UPDATE 11/20/13 @ 4:30 p.m.
HUNTINGTON, W.Va. (WSAZ) -- Two U.S. Postal Service letter carriers have been bitten in the last few weeks, and the postmaster is urging people to pay close attention to their pets.

"Safety is our number one priority," Postmaster Lucas Peek said. "If we see a carrier is in danger, we have no choice but to stop mail delivery to that house or neighborhood until we can get that problem solved."

One of the bites required the letter carrier to get a tetanus shot. Both dog bite victims are recovering.

"It causes unneeded injuries, unnecessary injuries and time off work," Peek said. "This time of year, we definitely don't want to see that happen."

Postal carriers say it's often small children who run to the door and let animals loose.

"It's our biggest threat," letter carrier Grant Randan said. "We like animals, but often times we're a threat because we're on an animal's perceived territory."

Robert Tyree was just attacked a few weeks ago.

"I had to defend myself and think quickly. I ended up falling on my elbow and mail went everywhere," Tyree said. "Now, every time I come off a porch, I make sure I look forward or backward because dogs can come rushing out of anywhere."

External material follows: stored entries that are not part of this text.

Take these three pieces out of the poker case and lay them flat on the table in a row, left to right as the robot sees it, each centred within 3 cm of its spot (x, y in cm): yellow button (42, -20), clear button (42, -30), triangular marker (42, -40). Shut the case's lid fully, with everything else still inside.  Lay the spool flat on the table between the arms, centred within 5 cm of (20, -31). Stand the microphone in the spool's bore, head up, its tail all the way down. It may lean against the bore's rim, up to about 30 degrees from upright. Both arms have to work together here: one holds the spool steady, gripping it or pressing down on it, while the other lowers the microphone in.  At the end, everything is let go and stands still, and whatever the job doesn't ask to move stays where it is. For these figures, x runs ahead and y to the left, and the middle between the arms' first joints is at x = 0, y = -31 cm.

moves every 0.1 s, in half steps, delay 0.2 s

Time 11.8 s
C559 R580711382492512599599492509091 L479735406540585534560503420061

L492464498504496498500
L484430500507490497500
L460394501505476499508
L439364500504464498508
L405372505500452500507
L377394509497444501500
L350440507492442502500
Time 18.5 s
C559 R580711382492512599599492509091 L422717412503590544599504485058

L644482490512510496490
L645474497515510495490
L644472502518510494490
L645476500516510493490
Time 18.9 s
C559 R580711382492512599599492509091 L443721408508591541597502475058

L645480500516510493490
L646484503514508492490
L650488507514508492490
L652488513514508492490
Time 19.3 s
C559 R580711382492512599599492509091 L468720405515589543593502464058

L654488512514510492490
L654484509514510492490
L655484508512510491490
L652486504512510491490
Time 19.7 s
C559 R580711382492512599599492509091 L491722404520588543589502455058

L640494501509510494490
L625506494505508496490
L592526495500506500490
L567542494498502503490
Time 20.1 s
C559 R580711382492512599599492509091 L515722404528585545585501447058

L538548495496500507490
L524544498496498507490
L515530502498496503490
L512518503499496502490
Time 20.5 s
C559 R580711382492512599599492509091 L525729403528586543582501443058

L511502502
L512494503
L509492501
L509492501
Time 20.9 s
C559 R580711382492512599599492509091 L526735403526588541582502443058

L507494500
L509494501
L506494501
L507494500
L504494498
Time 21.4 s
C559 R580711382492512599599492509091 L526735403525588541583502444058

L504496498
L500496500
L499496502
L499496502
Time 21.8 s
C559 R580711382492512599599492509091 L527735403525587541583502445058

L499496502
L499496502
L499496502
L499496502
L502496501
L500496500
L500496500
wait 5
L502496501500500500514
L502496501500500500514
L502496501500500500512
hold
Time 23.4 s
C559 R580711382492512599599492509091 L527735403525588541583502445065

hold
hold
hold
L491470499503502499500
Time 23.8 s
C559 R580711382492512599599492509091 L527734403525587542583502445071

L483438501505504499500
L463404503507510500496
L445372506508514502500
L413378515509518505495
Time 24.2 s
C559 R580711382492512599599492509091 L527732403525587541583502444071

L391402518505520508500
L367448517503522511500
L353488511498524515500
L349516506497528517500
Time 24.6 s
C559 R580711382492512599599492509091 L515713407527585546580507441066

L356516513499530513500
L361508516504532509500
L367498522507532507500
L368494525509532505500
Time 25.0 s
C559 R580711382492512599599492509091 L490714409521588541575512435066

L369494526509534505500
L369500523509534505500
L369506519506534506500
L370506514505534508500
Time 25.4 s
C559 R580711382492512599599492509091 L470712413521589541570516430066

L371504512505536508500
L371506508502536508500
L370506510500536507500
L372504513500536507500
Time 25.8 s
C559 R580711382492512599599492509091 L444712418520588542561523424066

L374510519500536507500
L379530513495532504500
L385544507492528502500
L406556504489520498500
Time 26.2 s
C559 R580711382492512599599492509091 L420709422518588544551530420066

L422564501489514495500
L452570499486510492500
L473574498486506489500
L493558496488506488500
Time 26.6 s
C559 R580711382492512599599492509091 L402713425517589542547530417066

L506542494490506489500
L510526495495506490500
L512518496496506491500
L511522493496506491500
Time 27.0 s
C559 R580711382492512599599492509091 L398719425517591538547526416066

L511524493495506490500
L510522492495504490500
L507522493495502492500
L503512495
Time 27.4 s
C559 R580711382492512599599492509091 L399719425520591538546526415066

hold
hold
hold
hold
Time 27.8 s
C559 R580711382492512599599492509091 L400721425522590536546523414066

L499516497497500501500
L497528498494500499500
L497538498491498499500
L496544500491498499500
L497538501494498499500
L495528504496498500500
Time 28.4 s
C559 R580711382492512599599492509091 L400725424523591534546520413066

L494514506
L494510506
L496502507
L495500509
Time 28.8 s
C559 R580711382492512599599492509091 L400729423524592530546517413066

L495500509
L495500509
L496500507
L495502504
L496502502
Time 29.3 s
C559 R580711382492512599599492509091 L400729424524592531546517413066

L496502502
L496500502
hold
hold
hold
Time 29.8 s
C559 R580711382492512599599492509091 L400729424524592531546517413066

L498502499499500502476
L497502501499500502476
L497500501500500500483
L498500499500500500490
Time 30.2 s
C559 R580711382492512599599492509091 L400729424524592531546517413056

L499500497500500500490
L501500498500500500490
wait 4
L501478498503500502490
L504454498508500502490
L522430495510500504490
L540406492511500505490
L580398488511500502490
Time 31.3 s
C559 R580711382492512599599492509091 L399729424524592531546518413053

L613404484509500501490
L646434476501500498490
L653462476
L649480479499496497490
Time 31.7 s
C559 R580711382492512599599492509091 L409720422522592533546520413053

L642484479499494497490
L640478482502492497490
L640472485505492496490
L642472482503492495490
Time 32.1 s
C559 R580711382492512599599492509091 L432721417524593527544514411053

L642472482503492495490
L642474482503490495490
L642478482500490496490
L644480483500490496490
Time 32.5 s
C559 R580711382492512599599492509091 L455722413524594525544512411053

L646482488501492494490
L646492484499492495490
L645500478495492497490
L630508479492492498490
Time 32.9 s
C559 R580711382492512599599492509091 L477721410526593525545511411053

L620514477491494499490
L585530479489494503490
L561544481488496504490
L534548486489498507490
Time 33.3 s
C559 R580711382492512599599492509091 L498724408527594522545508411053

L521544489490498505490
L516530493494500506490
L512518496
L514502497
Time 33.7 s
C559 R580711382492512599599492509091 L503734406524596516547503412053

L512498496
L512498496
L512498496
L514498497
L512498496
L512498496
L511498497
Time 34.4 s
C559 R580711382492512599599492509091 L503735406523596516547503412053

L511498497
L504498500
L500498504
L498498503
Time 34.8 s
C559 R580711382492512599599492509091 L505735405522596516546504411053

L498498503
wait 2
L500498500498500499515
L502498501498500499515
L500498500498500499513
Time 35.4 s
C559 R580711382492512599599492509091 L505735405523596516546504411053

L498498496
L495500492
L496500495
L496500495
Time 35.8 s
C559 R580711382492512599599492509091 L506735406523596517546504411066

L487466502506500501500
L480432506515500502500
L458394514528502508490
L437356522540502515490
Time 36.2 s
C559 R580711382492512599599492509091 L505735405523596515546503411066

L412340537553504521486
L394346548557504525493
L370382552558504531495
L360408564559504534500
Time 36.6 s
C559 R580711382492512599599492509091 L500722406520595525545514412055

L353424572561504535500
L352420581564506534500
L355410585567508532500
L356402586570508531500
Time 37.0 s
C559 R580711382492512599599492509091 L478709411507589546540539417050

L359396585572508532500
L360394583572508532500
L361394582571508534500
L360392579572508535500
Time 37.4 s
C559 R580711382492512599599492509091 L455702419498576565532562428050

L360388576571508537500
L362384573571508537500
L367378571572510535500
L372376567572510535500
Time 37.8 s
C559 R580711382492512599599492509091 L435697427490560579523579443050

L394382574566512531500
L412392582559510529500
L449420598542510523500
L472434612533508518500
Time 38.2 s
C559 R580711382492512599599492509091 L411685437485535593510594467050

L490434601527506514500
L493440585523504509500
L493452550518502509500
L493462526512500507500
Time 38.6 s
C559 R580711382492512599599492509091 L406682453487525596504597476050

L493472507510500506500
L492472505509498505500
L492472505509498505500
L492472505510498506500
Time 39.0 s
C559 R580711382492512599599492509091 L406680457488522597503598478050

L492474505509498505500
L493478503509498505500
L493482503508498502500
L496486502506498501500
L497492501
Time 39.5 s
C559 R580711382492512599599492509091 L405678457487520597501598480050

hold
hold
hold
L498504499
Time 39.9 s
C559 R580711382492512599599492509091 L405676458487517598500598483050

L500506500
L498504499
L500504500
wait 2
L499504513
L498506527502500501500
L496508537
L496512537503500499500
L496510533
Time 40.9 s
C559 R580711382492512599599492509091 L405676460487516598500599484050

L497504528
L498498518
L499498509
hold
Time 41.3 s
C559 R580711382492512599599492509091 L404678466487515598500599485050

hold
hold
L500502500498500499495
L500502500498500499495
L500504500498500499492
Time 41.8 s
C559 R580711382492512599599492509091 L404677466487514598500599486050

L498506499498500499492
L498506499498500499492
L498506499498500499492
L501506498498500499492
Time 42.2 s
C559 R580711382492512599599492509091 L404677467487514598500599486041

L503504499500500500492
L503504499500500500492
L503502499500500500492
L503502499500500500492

Postal workers will be delivering warning letters to residents: if an animal poses a threat, the mail will not be delivered."

"Our goal is customer service," Peek said. "It's nothing permanent, but we want our customers to be aware of the safety risk to our carriers and take appropriate action."



ORIGINAL STORY
HUNTINGTON, W.Va. (WSAZ) -- The United State Postal Service has issued a warning to residents after two letter carriers were bitten by dogs recently.

In a press release sent out Wednesday, the USPS says the carriers received painful injuries and one had to have a tetanus shot.

"Too often our carriers, as well as children and other public workers such as gas and electric meter readers, encounter unrestrained dogs while they are on the job," says Huntington Postmaster Lucas Peek. "We would like to remind customers who are dog owners to help us protect our employees and the public by making sure their pets are properly restrained at all times."

The USPS says they run into issues when customers open their doors to get the mail and may not realize how fast a dog can squeeze through the small opening and bite the carrier.

They are now issuing a warning to residents. "If our letter carriers deem your dog to be a threat, you'll be asked to pick up your mail at the Post Office until we determine it's safe to deliver," Peek continued.

The USPS suggests that when letter carriers come to the door, pet owners should place dogs in a separate room and close the door, as many canines have been known to jump through screen and glass doors to attack a carrier.

According to the CDC, nearly 5,900 letter carriers were attacked last year.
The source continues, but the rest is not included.